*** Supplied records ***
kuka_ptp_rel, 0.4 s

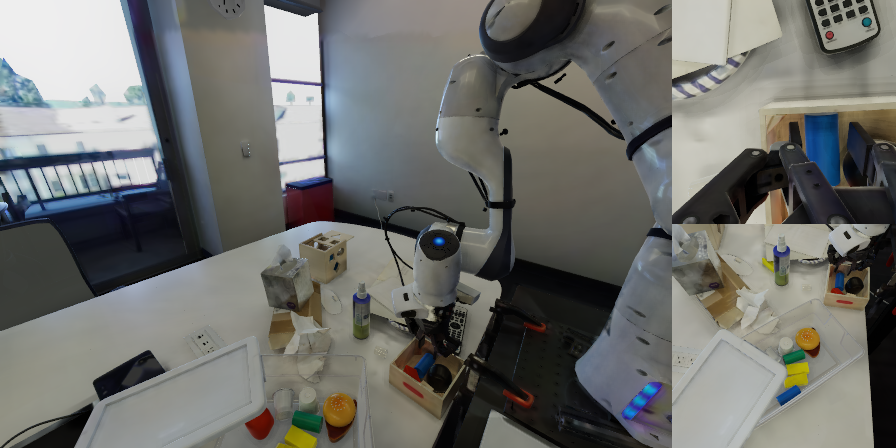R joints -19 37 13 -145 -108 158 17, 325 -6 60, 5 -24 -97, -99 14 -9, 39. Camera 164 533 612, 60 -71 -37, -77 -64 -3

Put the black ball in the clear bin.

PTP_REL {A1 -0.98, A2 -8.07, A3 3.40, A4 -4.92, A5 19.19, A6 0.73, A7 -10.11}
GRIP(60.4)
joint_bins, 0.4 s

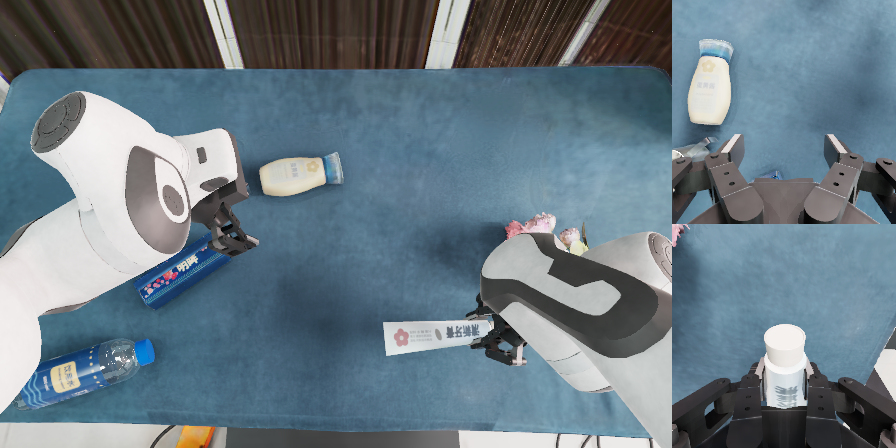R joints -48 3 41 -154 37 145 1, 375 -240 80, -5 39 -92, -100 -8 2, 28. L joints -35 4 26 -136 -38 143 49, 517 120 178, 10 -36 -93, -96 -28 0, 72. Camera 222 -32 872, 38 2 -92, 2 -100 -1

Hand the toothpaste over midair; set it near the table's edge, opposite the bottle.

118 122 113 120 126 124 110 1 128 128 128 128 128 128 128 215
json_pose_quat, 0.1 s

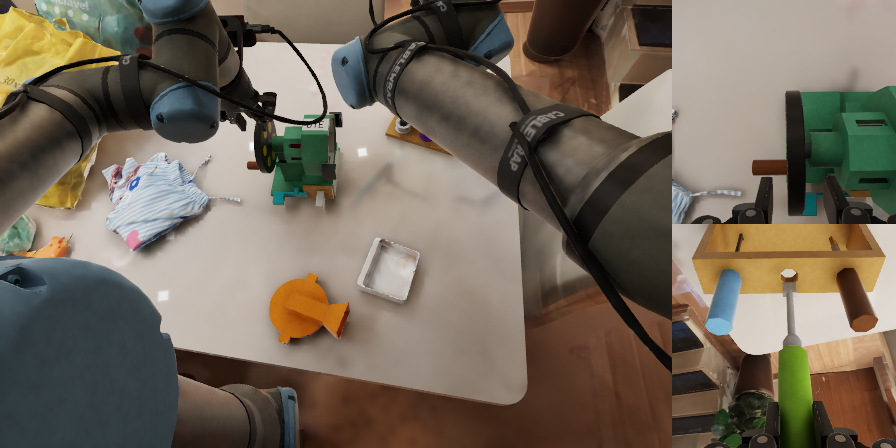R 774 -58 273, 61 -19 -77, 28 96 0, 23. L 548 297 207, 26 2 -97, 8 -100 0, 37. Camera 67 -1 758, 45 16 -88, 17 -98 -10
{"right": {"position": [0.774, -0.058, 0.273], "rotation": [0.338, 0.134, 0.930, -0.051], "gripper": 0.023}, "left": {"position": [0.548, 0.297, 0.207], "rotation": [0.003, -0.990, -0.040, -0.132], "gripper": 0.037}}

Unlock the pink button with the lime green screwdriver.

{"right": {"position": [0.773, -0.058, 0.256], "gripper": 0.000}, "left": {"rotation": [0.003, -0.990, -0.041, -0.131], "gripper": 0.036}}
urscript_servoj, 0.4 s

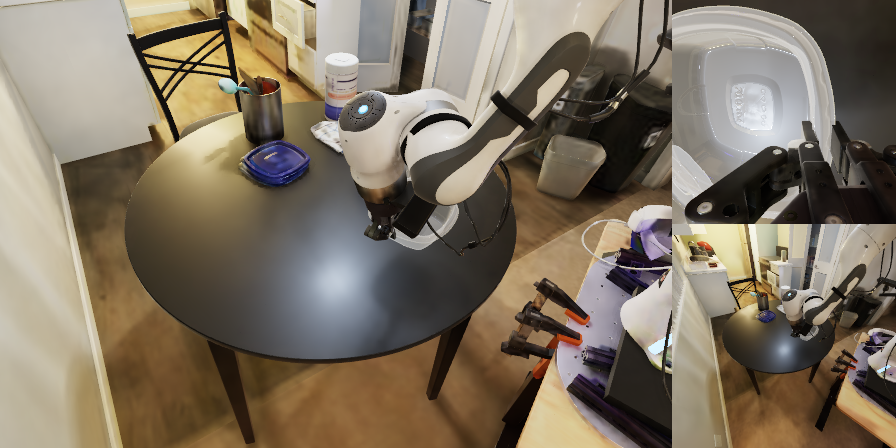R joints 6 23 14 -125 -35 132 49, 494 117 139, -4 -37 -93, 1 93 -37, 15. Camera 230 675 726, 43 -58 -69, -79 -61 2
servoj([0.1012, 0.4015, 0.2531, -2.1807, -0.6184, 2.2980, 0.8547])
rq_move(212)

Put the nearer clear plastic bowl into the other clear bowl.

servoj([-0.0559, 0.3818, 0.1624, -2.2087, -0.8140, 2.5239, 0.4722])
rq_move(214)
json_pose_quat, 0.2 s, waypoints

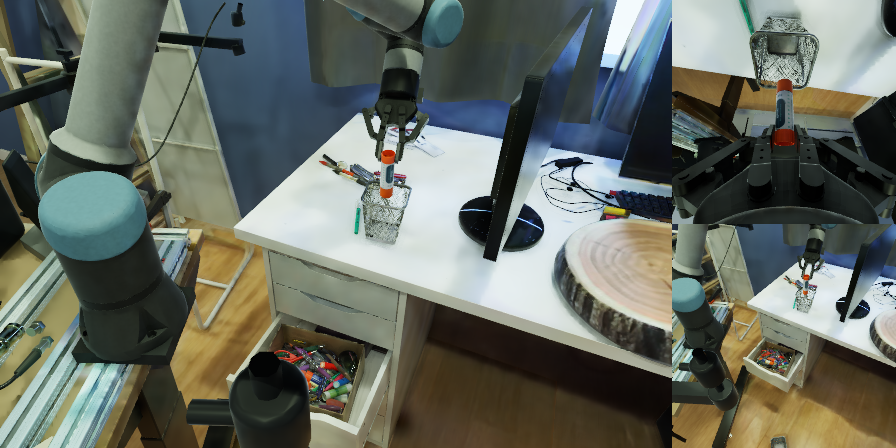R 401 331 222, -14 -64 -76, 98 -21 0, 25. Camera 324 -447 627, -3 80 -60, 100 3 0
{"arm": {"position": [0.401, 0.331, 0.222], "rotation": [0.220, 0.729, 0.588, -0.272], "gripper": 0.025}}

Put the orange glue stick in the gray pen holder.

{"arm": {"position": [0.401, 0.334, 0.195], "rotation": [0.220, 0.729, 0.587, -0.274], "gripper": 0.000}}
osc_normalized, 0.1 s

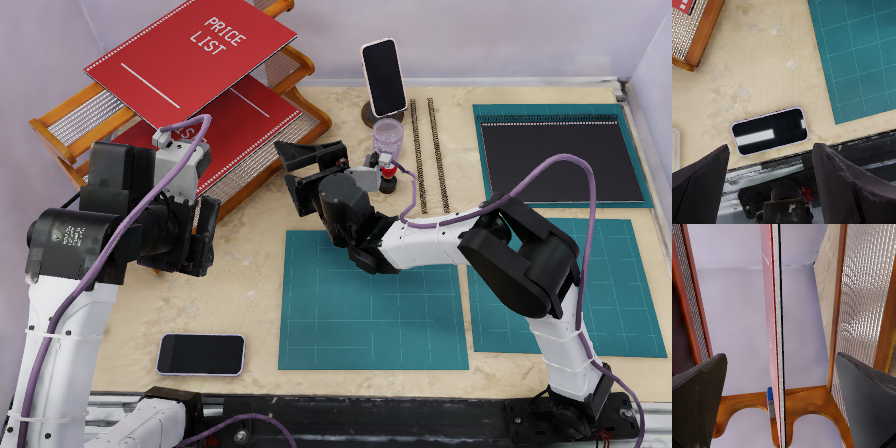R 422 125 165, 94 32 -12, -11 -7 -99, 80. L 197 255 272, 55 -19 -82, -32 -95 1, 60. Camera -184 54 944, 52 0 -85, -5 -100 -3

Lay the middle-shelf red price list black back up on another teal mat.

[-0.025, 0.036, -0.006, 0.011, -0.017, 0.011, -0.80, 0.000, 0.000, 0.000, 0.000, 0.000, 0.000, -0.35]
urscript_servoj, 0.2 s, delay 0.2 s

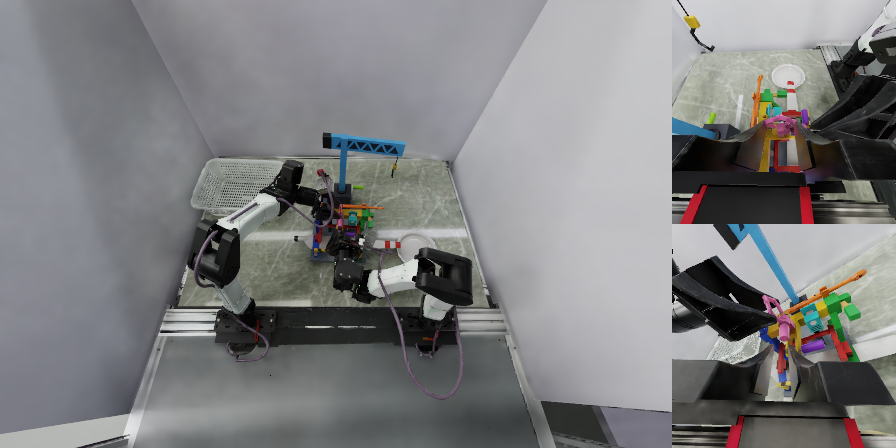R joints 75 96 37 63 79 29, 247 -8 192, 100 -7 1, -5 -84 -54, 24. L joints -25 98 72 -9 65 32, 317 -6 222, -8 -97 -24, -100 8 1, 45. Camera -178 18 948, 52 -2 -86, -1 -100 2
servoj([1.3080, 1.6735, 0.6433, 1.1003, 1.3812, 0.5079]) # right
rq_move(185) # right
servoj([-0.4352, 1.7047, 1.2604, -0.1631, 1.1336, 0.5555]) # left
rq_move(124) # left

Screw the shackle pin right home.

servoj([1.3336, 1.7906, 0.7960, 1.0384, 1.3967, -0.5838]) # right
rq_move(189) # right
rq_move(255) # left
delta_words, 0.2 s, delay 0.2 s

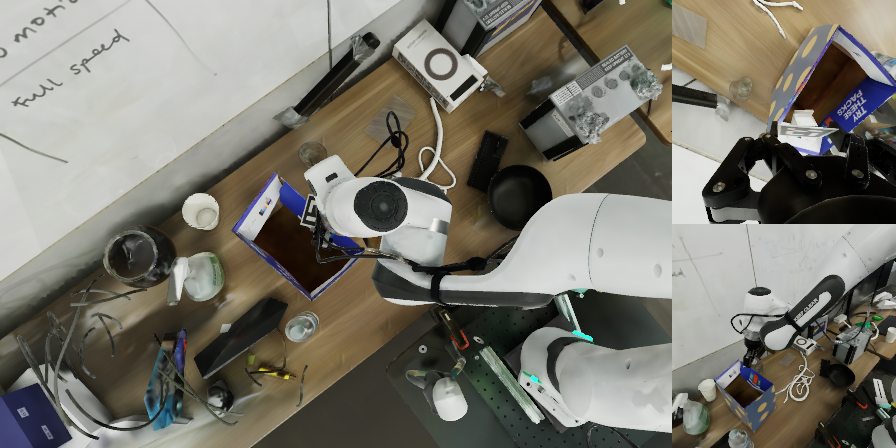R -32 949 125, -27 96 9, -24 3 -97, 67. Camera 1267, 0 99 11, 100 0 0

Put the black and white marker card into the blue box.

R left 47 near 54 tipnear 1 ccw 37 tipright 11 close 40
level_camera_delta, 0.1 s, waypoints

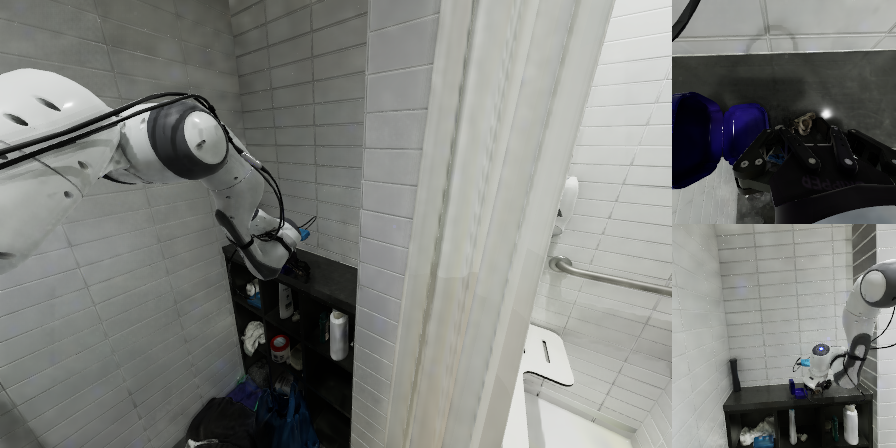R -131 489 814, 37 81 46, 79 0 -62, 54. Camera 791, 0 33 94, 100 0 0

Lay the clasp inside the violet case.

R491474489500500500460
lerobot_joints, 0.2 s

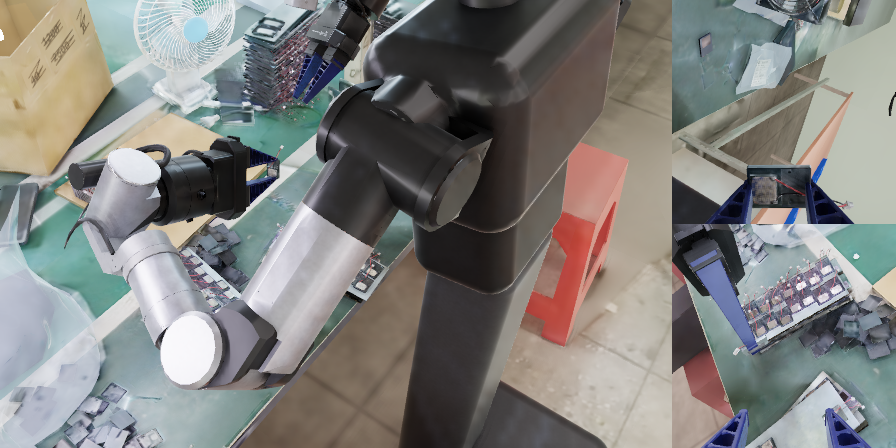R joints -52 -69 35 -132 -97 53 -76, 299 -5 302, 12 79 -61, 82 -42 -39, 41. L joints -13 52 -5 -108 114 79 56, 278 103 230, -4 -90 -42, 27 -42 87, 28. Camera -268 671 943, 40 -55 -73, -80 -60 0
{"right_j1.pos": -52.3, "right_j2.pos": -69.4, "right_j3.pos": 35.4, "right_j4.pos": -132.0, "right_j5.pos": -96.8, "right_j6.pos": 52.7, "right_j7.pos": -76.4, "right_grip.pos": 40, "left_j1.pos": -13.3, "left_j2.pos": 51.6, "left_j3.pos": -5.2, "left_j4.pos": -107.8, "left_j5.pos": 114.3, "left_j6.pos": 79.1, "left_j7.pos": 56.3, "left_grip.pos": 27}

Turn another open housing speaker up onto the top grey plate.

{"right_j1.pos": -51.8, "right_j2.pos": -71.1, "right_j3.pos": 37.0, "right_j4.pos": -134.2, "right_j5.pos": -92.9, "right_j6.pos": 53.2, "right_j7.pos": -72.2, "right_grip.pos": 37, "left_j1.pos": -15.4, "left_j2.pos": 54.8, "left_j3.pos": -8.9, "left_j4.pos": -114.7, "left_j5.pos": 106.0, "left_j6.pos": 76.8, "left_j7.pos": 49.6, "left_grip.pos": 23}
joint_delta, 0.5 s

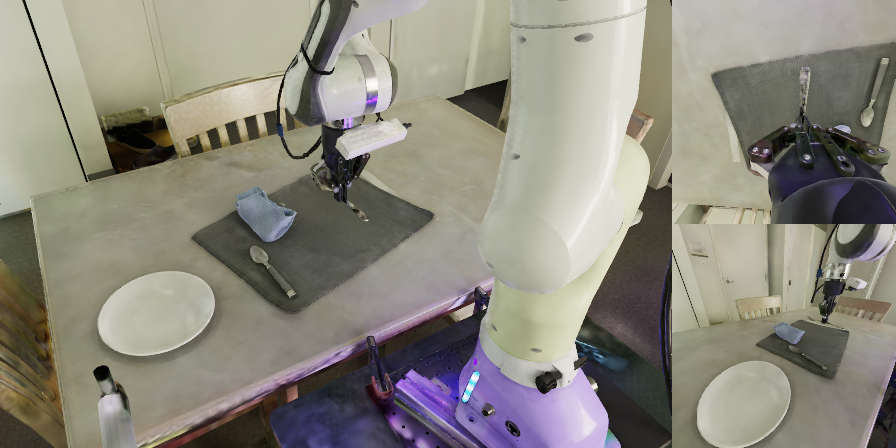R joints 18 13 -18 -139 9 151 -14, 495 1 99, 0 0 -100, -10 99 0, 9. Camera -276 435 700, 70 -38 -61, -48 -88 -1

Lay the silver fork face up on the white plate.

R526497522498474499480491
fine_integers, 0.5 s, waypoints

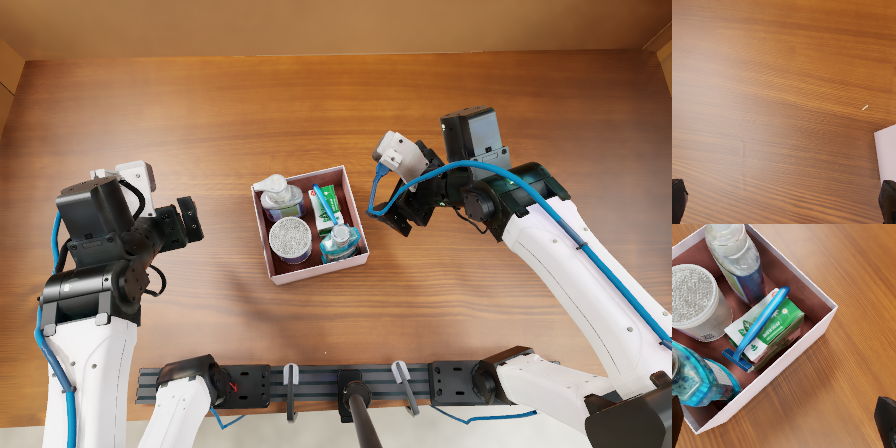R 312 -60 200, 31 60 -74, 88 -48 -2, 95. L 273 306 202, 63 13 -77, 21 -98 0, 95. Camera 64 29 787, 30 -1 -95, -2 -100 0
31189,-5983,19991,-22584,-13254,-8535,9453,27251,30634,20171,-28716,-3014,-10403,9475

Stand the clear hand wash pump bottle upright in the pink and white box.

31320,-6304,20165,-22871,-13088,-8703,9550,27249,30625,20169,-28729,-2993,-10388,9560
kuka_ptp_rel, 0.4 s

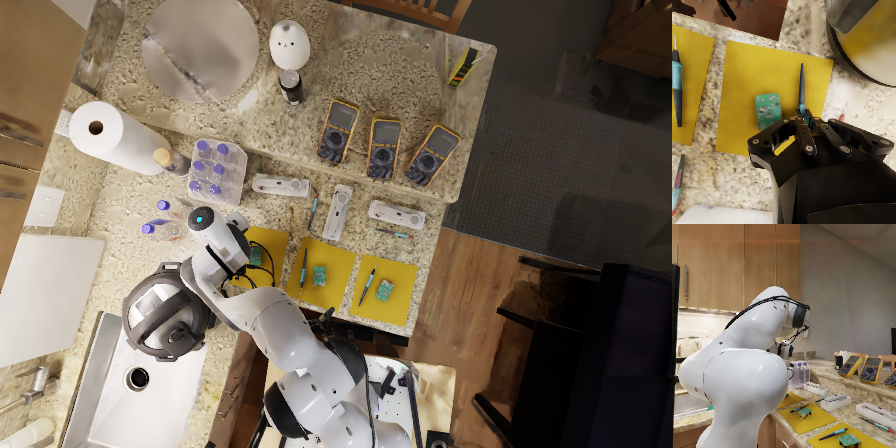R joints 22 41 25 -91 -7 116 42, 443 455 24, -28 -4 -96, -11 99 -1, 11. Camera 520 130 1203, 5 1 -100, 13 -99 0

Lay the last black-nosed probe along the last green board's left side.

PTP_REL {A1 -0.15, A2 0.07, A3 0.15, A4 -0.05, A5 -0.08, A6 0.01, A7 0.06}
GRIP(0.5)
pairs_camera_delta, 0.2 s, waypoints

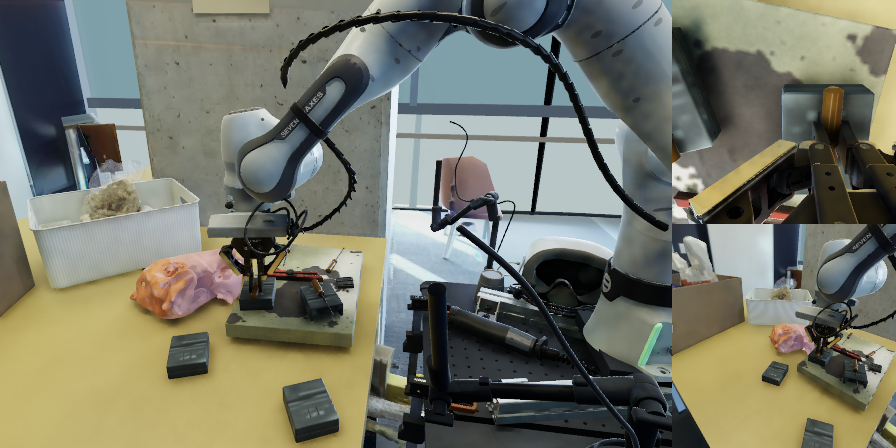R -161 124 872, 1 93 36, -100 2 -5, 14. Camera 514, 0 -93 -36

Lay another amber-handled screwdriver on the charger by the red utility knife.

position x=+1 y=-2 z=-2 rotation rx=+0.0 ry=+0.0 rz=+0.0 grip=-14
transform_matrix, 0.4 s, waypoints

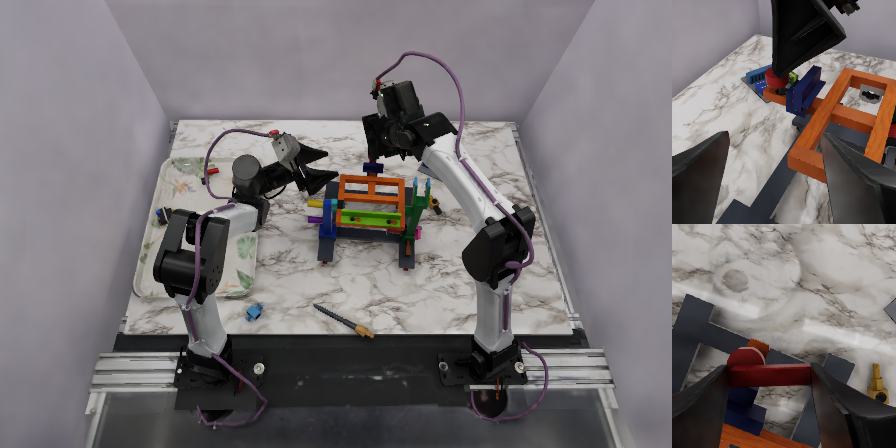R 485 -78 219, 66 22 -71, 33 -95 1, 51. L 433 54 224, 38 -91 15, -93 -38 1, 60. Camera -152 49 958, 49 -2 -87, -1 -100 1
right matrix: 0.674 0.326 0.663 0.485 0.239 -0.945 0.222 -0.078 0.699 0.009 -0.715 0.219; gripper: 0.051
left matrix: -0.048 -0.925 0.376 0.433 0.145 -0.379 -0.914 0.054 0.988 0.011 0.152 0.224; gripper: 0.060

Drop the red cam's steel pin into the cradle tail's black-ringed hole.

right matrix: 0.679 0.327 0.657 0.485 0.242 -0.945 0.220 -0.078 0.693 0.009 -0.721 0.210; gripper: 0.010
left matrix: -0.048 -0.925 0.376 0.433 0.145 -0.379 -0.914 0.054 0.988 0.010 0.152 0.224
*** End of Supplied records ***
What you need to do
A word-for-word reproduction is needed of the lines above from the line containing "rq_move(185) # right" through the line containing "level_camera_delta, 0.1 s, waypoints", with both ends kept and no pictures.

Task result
rq_move(185) # right
servoj([-0.4352, 1.7047, 1.2604, -0.1631, 1.1336, 0.5555]) # left
rq_move(124) # left

Screw the shackle pin right home.

servoj([1.3336, 1.7906, 0.7960, 1.0384, 1.3967, -0.5838]) # right
rq_move(189) # right
rq_move(255) # left
delta_words, 0.2 s, delay 0.2 s

R -32 949 125, -27 96 9, -24 3 -97, 67. Camera 1267, 0 99 11, 100 0 0

Put the black and white marker card into the blue box.

R left 47 near 54 tipnear 1 ccw 37 tipright 11 close 40
level_camera_delta, 0.1 s, waypoints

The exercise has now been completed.